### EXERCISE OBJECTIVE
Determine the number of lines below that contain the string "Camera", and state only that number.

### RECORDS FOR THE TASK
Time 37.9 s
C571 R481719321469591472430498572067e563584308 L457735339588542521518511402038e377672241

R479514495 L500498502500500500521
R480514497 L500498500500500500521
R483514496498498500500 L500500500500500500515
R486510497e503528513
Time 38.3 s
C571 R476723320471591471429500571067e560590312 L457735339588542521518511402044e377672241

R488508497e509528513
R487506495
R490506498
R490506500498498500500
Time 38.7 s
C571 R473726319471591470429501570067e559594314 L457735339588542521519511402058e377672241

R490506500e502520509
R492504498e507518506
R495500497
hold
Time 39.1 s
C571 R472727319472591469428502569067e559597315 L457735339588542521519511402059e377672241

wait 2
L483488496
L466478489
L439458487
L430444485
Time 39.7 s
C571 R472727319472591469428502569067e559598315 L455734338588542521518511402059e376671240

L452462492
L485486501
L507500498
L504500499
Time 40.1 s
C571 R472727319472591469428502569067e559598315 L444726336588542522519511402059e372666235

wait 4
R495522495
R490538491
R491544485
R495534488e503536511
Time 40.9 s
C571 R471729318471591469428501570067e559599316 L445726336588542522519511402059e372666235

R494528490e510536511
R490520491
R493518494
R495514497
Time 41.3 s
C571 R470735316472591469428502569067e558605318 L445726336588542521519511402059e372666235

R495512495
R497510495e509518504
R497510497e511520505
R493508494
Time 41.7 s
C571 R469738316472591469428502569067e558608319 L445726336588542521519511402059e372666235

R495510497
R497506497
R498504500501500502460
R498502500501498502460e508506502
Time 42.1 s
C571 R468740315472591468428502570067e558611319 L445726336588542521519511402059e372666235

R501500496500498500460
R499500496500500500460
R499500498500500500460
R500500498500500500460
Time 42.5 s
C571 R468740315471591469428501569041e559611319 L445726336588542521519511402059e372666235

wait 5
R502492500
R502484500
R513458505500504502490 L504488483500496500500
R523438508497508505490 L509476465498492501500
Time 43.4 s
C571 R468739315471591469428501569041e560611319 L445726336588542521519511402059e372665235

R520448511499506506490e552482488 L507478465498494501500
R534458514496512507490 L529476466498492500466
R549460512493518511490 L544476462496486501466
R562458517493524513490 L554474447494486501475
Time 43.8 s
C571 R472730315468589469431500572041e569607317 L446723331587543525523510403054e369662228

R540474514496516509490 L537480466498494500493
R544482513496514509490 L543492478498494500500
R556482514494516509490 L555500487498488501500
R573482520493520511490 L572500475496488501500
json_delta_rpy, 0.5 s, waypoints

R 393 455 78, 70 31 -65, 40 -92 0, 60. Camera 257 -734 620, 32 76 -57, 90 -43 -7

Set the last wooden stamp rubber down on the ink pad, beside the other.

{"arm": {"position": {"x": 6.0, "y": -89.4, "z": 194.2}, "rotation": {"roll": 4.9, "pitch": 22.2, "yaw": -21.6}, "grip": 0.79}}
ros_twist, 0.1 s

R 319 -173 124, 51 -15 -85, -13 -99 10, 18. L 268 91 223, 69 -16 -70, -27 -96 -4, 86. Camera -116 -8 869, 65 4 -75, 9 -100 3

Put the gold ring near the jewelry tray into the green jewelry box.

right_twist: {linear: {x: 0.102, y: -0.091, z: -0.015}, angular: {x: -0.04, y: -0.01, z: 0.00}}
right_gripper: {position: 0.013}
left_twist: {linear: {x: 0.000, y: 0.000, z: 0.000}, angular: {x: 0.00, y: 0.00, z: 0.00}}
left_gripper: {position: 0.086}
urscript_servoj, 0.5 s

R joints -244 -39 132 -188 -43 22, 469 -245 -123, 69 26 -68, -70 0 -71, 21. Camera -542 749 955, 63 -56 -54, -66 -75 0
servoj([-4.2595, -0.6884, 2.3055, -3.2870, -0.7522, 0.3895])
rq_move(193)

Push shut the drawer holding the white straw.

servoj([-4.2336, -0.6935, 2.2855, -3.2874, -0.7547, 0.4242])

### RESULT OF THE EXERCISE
3